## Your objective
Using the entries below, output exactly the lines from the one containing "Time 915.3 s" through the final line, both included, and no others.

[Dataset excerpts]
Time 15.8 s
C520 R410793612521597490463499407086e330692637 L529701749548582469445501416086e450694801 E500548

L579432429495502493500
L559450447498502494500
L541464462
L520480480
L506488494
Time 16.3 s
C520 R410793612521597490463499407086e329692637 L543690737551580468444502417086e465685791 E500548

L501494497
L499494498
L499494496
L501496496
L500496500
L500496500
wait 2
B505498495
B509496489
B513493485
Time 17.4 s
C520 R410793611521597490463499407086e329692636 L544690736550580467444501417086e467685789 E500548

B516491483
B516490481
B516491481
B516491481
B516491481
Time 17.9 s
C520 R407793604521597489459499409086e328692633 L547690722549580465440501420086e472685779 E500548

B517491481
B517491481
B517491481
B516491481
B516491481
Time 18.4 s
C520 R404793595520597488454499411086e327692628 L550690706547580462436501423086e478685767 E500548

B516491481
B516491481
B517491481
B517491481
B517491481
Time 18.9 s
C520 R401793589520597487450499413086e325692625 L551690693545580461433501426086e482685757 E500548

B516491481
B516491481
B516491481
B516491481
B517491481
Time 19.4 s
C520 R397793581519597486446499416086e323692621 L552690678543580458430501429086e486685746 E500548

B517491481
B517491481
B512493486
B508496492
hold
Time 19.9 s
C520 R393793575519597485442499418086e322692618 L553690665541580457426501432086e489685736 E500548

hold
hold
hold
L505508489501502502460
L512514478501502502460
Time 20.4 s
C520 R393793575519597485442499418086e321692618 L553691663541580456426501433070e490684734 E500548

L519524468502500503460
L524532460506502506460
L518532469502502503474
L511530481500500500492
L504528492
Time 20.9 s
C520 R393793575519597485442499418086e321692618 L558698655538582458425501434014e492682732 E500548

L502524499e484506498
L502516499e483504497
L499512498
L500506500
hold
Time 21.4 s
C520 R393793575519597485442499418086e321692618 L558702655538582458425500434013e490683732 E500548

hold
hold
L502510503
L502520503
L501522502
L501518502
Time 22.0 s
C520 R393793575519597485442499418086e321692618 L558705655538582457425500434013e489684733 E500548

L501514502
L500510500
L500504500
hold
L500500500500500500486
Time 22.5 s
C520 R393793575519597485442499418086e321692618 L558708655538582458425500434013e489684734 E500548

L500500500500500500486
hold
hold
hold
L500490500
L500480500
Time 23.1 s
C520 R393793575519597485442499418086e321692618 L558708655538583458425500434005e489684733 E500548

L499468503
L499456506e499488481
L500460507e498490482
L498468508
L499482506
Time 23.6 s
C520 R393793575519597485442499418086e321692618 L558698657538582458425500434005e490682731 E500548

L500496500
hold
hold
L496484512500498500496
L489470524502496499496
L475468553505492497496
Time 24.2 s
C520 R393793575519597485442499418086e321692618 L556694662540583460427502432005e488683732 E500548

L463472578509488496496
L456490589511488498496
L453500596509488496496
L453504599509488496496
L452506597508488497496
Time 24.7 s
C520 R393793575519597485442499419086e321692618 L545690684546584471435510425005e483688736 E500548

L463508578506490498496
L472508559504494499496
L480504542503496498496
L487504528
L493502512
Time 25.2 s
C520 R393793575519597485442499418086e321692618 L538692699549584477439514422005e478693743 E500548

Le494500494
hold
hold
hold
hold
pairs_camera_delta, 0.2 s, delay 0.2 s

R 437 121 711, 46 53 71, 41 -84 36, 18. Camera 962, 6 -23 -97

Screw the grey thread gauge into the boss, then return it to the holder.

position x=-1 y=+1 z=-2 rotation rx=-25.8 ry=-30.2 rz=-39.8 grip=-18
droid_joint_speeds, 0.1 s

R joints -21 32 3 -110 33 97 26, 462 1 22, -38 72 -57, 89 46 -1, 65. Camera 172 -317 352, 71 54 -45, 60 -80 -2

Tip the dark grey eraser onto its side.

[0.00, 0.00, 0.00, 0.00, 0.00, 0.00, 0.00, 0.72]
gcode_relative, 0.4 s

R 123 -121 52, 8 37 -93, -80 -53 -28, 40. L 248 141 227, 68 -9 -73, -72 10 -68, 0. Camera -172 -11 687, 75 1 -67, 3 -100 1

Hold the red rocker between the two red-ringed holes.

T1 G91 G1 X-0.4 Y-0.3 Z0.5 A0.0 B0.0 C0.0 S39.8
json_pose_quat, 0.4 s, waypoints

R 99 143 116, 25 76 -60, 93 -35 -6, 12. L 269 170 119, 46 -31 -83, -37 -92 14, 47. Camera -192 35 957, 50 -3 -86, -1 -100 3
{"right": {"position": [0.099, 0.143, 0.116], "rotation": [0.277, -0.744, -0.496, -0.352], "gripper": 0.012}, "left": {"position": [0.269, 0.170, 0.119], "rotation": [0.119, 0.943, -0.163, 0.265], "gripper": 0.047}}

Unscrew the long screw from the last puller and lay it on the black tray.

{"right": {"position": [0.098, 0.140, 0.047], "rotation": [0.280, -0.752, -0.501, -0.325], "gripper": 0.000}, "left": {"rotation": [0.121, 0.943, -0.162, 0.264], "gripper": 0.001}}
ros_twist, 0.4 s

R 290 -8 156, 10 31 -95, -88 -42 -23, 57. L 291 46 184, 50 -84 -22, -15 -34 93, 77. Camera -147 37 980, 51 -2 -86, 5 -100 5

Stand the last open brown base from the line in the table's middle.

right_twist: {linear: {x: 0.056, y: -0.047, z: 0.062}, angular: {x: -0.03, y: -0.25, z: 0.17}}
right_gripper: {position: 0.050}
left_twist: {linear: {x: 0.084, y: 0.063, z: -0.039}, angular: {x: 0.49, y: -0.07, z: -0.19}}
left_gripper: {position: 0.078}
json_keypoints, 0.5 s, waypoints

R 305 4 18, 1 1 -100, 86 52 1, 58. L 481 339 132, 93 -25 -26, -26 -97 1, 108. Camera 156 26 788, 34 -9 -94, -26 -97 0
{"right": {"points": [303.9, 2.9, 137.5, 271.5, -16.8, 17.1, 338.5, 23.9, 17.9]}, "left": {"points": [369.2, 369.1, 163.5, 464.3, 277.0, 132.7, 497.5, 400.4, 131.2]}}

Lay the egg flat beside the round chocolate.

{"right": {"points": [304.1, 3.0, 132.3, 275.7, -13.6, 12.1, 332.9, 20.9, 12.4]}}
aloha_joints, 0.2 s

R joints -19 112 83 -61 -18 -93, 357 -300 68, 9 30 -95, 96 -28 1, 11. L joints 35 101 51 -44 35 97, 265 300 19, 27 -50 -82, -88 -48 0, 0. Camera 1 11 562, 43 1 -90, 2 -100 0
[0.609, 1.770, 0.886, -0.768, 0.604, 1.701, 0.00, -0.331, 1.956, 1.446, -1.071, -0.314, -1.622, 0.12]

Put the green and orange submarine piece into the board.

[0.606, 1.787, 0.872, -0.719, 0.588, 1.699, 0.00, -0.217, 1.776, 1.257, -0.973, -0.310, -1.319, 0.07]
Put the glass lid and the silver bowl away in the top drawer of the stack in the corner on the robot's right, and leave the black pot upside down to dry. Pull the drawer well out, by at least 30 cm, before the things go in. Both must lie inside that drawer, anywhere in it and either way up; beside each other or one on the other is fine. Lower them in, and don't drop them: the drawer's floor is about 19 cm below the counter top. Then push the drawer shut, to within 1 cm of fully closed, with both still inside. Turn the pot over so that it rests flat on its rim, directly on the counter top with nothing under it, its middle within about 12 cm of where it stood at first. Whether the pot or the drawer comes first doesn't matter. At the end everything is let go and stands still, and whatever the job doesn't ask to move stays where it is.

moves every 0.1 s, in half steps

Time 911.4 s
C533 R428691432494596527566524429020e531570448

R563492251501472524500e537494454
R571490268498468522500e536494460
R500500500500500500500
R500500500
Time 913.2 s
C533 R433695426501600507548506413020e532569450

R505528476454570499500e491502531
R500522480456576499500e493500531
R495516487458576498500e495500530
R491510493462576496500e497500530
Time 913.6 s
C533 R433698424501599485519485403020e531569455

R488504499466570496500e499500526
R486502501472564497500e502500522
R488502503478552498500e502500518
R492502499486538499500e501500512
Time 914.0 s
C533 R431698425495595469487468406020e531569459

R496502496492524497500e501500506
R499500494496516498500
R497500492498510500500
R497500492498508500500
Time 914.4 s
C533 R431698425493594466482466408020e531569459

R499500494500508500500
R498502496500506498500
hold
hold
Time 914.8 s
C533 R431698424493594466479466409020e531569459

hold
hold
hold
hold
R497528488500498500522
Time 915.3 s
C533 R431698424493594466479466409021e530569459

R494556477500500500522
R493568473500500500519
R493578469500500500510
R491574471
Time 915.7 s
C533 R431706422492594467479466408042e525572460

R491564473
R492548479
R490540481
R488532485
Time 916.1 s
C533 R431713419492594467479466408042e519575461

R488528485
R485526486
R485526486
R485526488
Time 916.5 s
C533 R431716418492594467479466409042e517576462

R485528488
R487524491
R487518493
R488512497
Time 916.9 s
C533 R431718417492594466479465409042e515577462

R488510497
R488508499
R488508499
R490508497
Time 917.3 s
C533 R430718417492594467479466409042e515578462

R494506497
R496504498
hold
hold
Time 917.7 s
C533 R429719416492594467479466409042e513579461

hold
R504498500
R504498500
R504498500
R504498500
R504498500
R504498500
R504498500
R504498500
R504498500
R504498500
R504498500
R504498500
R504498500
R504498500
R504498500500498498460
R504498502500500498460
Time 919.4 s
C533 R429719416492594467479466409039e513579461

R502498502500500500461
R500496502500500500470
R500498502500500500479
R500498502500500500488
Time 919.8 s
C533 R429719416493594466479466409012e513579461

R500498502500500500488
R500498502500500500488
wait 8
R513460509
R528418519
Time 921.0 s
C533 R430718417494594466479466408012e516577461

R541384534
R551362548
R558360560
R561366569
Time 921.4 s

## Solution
Time 915.3 s
C533 R431698424493594466479466409021e530569459

R494556477500500500522
R493568473500500500519
R493578469500500500510
R491574471
Time 915.7 s
C533 R431706422492594467479466408042e525572460

R491564473
R492548479
R490540481
R488532485
Time 916.1 s
C533 R431713419492594467479466408042e519575461

R488528485
R485526486
R485526486
R485526488
Time 916.5 s
C533 R431716418492594467479466409042e517576462

R485528488
R487524491
R487518493
R488512497
Time 916.9 s
C533 R431718417492594466479465409042e515577462

R488510497
R488508499
R488508499
R490508497
Time 917.3 s
C533 R430718417492594467479466409042e515578462

R494506497
R496504498
hold
hold
Time 917.7 s
C533 R429719416492594467479466409042e513579461

hold
R504498500
R504498500
R504498500
R504498500
R504498500
R504498500
R504498500
R504498500
R504498500
R504498500
R504498500
R504498500
R504498500
R504498500
R504498500500498498460
R504498502500500498460
Time 919.4 s
C533 R429719416492594467479466409039e513579461

R502498502500500500461
R500496502500500500470
R500498502500500500479
R500498502500500500488
Time 919.8 s
C533 R429719416493594466479466409012e513579461

R500498502500500500488
R500498502500500500488
wait 8
R513460509
R528418519
Time 921.0 s
C533 R430718417494594466479466408012e516577461

R541384534
R551362548
R558360560
R561366569
Time 921.4 s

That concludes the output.